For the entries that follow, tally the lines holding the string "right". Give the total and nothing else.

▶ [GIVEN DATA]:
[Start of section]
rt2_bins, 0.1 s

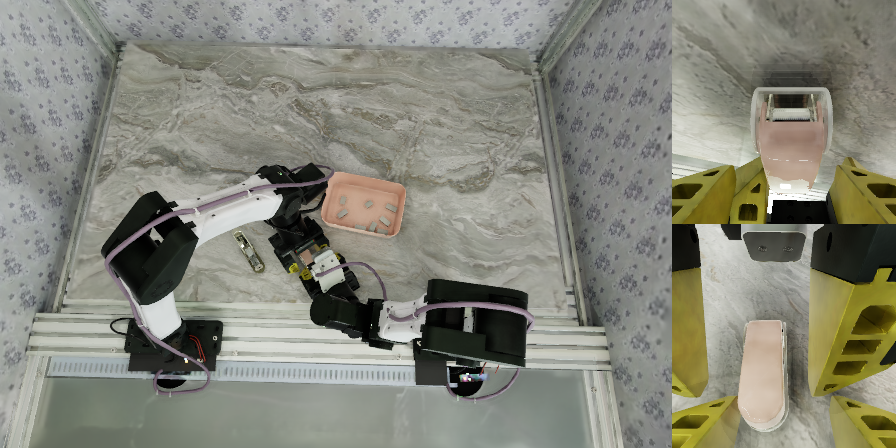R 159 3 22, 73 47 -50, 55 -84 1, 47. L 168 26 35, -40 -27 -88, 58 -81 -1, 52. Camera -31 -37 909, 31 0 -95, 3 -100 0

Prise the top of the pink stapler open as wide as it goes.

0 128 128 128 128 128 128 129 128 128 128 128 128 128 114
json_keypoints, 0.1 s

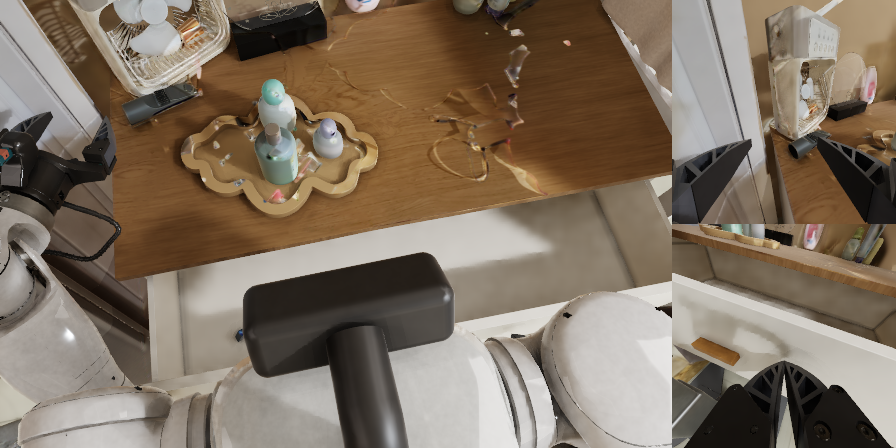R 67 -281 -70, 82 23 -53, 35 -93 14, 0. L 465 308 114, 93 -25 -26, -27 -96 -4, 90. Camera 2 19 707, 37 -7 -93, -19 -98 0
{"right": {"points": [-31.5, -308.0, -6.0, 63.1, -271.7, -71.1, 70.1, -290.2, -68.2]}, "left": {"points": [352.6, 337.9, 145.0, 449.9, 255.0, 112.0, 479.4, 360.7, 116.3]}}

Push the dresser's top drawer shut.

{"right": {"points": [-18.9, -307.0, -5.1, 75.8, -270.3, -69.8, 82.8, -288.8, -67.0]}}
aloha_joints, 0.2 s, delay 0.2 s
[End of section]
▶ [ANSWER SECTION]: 2